I found this poem because a section of it was printed on the back of a Dalton Doodles print.

I think everything I buy should come with a little poem tbh

The Kingfisher by Mary Oliver 

The kingfisher rises out of the black wave
like a blue flower, in his beak
he carries a silver leaf. I think this is
the prettiest world—so long as you don’t mind
a little dying, how could there be a day in your whole life
that doesn’t have its splash of happiness?
There are more fish than there are leaves
on a thousand trees, and anyway the kingfisher
wasn’t born to think about it, or anything else.
When the wave snaps shut over his blue head, the water
remains water—hunger is the only story
he has ever heard in his life that he could believe.
I don’t say he’s right.

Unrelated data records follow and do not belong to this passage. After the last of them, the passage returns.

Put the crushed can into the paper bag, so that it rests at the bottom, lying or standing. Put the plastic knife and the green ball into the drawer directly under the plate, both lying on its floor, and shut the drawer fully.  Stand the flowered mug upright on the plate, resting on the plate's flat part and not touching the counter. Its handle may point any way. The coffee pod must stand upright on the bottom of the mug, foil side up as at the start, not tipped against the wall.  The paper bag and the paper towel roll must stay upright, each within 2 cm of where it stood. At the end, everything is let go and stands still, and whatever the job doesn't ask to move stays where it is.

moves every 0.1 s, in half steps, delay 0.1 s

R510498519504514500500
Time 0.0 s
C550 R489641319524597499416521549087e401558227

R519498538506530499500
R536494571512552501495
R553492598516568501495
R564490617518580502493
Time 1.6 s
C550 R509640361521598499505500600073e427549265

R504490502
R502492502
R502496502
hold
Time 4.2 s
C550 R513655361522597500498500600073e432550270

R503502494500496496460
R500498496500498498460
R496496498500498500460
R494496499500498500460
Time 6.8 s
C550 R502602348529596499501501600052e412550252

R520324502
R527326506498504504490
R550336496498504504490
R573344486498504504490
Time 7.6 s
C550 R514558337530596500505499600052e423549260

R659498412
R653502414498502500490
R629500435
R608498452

Neither
do I say he’s wrong. Religiously he swallows the silver leaf
with its broken red river, and with a rough and easy cry
I couldn’t rouse out of my thoughtful body
if my life depended on it, he swings back
over the bright sea to do the same thing, to do it
(as I long to do something, anything) perfectly.

To me, this poem is saying that we live on this beautiful planet, a world that isn't devoid of happiness even on its worst days, a world of "more fish than there are leaves on a thousand trees"--abundant and diverse--where even a bird diving into water to eat a fish is a perfection we can see and witness everyday if we chose to.

I like the juxtaposition of the narrator being envious of the kingfisher for a skill that is somewhat mindless to the kingfisher, while the narrator longs to "do something, anything" as perfectly as the kingfisher does this one thing. The kingfisher "wasn't born to think about it", while the narrator says they "couldn't rouse [the cry] out of my thoughtful body". Maybe it's a case of making what you want to do the things you do everyday. If you do them everyday, then they become mindless, and in a way, there is a perfection to be found more easily in that.

But honestly, I think it's more about how there's a perfection in nature, possibly even a perfection that we will never have. We can't be like the kingfisher, we can't say we weren't born to think about it. A lot of what we do is think about everything. Overthink, too. We can't dive like the kingfisher or cry like the kingfisher. It seems to me like the poem is saying we should enjoy this beauty and find this perfection where we can.